Configurations you should do

There are a couple git config commands you should execute before you get started.

  • git config --global user.name "Jason Swails"
  • git config --global user.email "jason@swails.com"
  • git config --global status.showUntrackedFiles no

The first will register every commit you perform on this machine (in any repository) with your name an email address. This is generally an absolute must for collaborative projects. The second will register your email address as well.

The last will prevent the git status command from showing every file that the current git repository doesn't track.

I use this option because I often compile source code in my git repositories, and I don't want git to tell me about every object file I may have laying around from an old compile (or the programs that were built in that directory). For the repositories that I want to see untracked files in, I simply use the command

git config status.showUntrackedFiles all

in that git repository to override my default just for that repository.

Creating a new repository: git init

This command is just for creating a brand-new git repository. If you want to make your own working copy of someone else's repository, you want the git clone command, not this one.

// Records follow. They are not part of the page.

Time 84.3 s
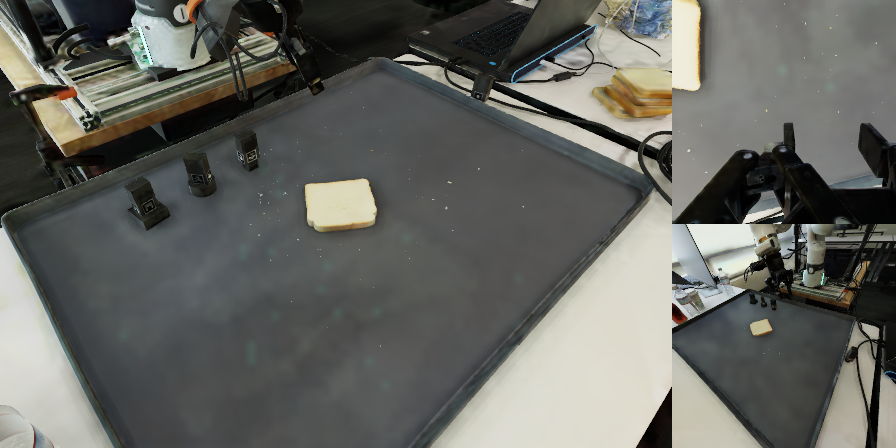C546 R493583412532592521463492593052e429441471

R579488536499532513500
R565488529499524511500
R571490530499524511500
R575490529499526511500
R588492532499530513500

To create a new repository, go to the directory that you want to turn into a git repository and type the command

git init [--bare] .

Note that this only initializes the repository (optionally making it a bare repository). It does not add any of the folders or files in this directory that repository. That has to be done via git add

Cloning an existing repository: git clone

If you want to make your own copy of somebody else's repository (for instance, Amber's git repository), you need to clone that repository. You can clone any repository — a bare repository or a full working repository.

git clone [--bare] <remote-repository>

The <remote-repository> can be an ssh/rsync-type path, or simply a path to another git repository on the same file system. As an example, I'll use the public git repository for Gromacs:

git clone [--bare] git://git.gromacs.org/gromacs.git [folder_name]

Note: the --bare indicates that the repository that you're creating with git clone is a bare repository, not that that repository you're cloning is bare.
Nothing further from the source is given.